I have a differential gene expression experiment, and get out microarray probe IDs with p-values and fold changes.
I can map them to the Entrez Gene IDs using the standard annotation platforms or the Ensembl ID mapper. However, consider the following situation:
- gene gA has got associated probes pA and pB
- gene gB has got associated probes pB and pC
- probes pA and pB show significant upregulation, pC no change
In this case, it is likely that gA is upregulated and gB is not. But if I, like is often the case, take the smallest p-value, I would assume that both gA and gB are upregulated.
So, my questions are:
- how likely is it that such a situation occurs in a given DE experiment (vs., e.g. splice variants)?

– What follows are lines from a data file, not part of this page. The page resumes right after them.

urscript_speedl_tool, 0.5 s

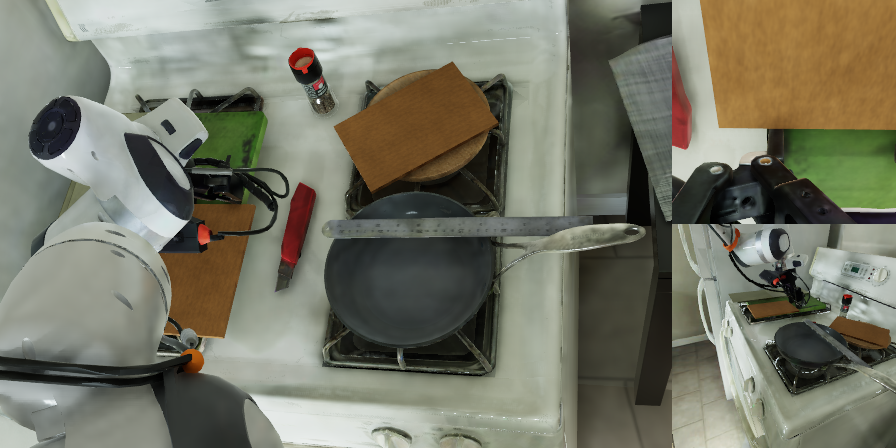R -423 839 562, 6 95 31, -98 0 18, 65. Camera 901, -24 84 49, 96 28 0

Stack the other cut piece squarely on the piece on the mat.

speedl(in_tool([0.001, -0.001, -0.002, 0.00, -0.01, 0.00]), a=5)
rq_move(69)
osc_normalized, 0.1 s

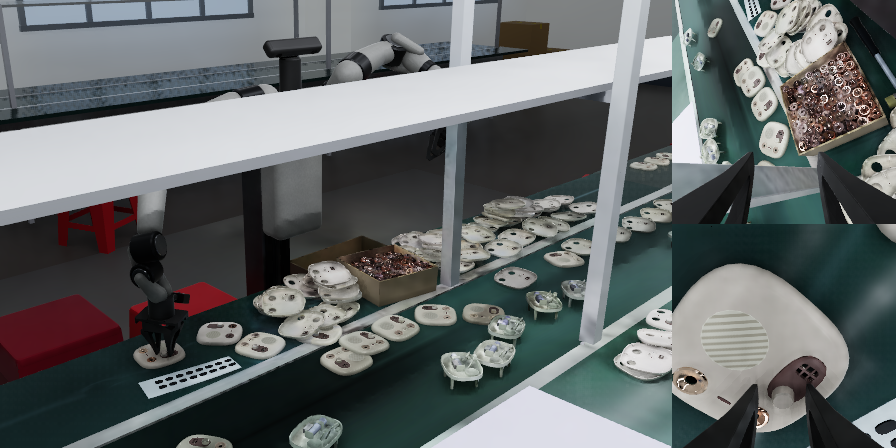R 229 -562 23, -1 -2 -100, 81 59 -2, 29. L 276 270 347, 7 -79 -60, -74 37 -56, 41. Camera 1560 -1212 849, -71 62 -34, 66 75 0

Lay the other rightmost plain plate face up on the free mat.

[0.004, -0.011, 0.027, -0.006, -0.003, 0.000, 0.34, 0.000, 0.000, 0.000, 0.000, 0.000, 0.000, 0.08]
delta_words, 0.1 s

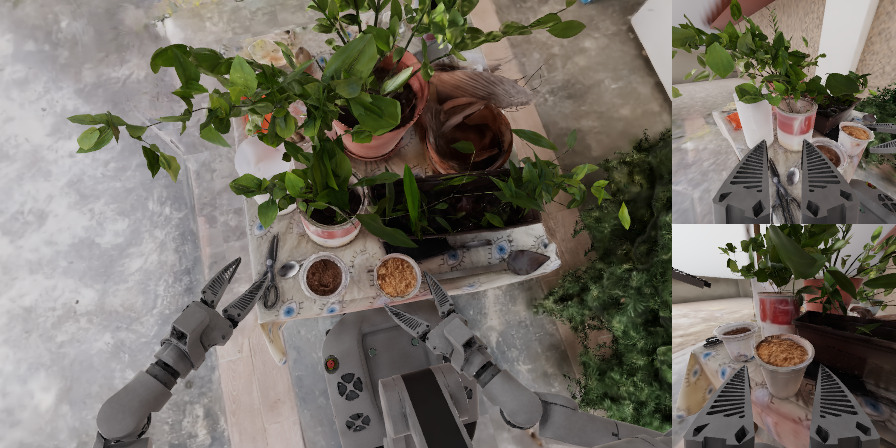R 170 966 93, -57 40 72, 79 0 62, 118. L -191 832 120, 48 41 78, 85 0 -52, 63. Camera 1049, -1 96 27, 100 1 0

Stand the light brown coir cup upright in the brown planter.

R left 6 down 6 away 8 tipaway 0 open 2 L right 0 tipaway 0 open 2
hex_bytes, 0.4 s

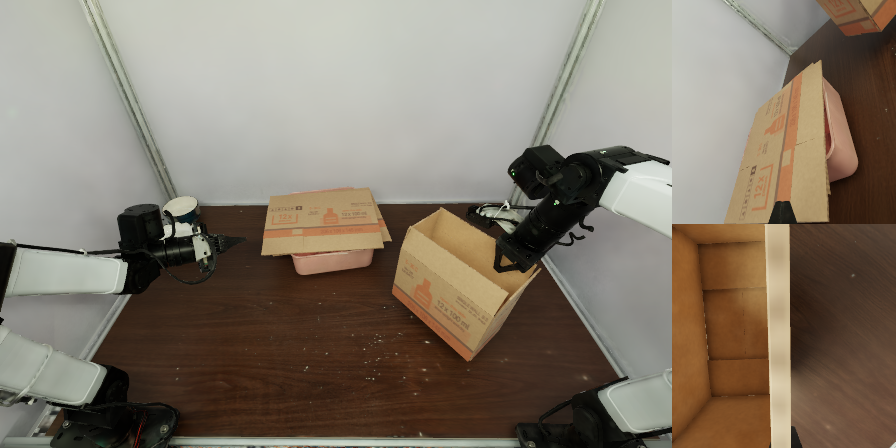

- are there tools that address this?
May be this mapping issue can be resolved by calculating the sequence similarity between the genes and probes, ie gA with pA, pB and gB with pB,pC and mapping the best matching probe to gene (may be a reciprocal blast)
Which array is this? Some of the Affymetrix arrays have multiple summarization levels. So, you can choose to summarize over genes vs. exons vs. probes. If your array is one of those, then that might be the easiest route.
It's different but fairly standard arrays (including HG-U133A). Do you have a link for the different levels you are talking about?
The xps package in R/Bioconductor does that for some arrays. I've done that with Mouse Gene 1.0 ST Arrays, for example, and presume that the HG-U133A would be similarish (though checking would be a good idea!). Some of the commands have an "exonlevel" parameter, which toggles what subset of probes to actually pay attention to (and likely other parameters, I've never looked under the hood to see how it works). The downside to XPS is that it's somewhat annoying to use if you rarely do so. Hopefully someone else knows of a nicer solution!